Obama's organizing days in Chicago helped clarify his sense of faith and social action as intertwined. "It's hard for me to imagine being true to my faith-and not thinking beyond myself, and not thinking about what's good for other people, and not acting in a moral and ethical way," he says. When these ideas merged with his more emotional search for belonging, he was able to arrive at the foot of the cross. He "felt God's spirit beckoning me," he writes in his book "The Audacity of Hope." "I submitted myself to His will, and dedicated myself to discovering His truth." The cross under which Obama went to Jesus was at the controversial Trinity United Church of Christ led by the Rev. Jeremiah Wright Jr. "That community of faith suited me," Obama says. At the point of his decision to accept Christ, Obama says, "what was intellectual and what was emotional joined, and the belief in the redemptive power of Jesus Christ, that he died for our sins, that through him we could achieve eternal life-but also that, through good works we could find order and meaning here on Earth and transcend our limits and our flaws and our foibles-I found that powerful."
But Obama's faith is not without its critics. Some on the right say his particular brand of Christianity is a modern amalgam-unorthodox, undisciplined, even insincere. Last month Dr. James Dobson accused Obama of "deliberately distorting the traditional understanding of the Bible to fit his own world view, his own confused theology." The campaign responded that Obama was reaching out to people of faith and standing up for families.

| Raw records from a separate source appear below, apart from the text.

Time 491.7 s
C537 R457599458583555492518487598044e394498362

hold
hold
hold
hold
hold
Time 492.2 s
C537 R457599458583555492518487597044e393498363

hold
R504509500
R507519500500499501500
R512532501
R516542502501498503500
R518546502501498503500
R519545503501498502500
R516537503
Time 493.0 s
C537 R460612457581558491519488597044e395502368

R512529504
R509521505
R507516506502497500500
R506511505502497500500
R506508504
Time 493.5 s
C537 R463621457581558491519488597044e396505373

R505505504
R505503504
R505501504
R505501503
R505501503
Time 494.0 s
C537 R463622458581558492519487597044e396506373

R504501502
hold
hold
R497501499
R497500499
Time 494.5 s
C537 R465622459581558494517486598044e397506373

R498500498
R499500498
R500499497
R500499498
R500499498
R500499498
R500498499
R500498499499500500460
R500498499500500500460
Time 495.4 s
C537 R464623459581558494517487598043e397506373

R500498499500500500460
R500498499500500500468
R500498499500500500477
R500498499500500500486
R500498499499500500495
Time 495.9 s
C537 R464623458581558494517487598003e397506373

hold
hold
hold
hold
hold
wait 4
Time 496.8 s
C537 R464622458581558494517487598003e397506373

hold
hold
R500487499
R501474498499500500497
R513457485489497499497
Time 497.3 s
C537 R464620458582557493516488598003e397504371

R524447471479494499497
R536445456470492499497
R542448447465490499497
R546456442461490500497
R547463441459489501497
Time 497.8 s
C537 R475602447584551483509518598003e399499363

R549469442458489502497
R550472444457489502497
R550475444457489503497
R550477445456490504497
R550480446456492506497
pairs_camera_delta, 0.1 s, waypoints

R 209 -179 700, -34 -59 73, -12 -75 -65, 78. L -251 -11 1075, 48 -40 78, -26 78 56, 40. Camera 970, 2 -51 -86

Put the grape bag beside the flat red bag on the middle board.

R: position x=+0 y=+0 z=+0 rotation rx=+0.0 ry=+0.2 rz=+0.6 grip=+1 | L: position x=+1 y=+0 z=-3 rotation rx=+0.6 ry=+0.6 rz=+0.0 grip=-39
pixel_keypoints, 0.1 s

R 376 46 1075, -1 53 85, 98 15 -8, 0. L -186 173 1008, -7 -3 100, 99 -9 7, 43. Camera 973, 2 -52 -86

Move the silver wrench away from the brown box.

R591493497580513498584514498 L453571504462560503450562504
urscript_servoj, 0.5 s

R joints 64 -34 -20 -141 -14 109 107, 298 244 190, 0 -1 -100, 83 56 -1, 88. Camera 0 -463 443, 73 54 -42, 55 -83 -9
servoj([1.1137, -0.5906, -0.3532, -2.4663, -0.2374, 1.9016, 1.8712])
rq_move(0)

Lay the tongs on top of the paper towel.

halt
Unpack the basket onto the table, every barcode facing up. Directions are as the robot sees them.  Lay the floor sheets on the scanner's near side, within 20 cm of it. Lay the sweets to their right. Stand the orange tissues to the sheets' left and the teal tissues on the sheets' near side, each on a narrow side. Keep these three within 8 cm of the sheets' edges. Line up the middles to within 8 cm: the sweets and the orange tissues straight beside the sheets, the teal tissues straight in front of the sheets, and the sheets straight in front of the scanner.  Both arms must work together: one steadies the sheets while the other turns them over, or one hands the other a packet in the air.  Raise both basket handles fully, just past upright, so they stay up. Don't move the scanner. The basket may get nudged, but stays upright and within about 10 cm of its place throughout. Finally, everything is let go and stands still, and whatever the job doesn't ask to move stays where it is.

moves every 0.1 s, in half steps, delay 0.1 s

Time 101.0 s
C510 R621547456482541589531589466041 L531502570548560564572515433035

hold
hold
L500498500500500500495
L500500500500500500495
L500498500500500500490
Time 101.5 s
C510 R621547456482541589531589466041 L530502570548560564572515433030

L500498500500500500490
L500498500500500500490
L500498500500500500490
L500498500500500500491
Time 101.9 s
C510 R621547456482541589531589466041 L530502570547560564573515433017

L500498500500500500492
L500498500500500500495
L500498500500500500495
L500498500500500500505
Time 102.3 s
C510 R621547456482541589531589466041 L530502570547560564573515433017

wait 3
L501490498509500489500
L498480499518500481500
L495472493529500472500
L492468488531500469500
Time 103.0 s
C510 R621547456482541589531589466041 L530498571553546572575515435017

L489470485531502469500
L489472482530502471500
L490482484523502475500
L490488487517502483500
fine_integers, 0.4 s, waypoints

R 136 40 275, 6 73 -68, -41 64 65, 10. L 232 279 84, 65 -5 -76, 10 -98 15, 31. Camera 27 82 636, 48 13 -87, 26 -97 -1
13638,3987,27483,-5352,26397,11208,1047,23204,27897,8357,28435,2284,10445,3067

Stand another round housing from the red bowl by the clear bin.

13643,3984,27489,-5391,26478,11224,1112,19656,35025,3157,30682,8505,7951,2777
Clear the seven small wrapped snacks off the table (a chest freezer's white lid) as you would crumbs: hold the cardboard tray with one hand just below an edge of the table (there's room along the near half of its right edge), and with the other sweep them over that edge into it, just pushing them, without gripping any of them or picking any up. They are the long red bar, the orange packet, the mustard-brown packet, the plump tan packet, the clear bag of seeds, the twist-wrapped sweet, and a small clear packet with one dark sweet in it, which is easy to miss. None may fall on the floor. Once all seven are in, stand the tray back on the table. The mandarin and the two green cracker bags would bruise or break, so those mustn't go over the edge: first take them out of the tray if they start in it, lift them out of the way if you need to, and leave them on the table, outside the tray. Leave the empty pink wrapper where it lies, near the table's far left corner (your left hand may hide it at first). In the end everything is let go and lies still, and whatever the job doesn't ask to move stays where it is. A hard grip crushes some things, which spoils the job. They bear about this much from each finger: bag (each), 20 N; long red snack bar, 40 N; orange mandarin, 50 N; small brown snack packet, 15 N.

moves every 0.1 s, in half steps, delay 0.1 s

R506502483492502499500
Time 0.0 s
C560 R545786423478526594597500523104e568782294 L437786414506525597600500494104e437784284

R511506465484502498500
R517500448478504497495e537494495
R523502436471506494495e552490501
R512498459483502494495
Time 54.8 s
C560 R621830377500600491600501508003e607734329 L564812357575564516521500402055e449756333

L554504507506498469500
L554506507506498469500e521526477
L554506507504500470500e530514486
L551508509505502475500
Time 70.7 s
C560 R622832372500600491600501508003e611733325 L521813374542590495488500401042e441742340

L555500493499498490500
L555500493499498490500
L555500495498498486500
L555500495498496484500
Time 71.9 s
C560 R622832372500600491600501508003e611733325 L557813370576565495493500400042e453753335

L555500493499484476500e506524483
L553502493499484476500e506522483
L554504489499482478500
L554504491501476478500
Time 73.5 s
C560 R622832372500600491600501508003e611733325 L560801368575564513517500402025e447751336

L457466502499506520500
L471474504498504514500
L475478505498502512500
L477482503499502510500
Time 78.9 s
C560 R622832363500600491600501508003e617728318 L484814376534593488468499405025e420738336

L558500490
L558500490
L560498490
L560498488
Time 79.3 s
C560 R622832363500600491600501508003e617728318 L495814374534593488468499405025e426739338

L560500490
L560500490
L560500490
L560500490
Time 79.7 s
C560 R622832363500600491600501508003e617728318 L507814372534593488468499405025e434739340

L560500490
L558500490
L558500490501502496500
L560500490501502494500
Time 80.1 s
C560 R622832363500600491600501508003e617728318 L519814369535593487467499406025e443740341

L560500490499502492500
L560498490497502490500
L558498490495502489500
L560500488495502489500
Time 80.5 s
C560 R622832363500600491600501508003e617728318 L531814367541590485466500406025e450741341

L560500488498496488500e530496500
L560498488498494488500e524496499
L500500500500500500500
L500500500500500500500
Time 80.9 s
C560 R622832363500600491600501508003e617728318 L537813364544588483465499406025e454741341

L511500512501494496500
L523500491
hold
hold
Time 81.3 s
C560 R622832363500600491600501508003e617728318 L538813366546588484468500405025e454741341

Since severing ties with Wright and Trinity, Obama is a little spiritually rootless again. He lost a friend in Wright-and he lost a home, however tenuous those ties may have been toward the end, in Trinity. He has not found a new church, and he doesn't plan to look for one until after the election. "There's an aspect of the campaign process that would not make it a good time to figure out whether a particular church community worked for us," he says. "Because of what happened at Trinity, we'd be under a spotlight."
Nevertheless, his spiritual life on the campaign trail survives through prayer and reading the bible. And although he and Michelle do not have a systematic course of religious study for their daughters, "we say grace at the table. They are inquiring minds, so whenever they have a question about God or faith, then I have a conversation with them," he says. "I'm a big believer in a faith that is not imposed but taps into what's already there, their curiosity or their spirit."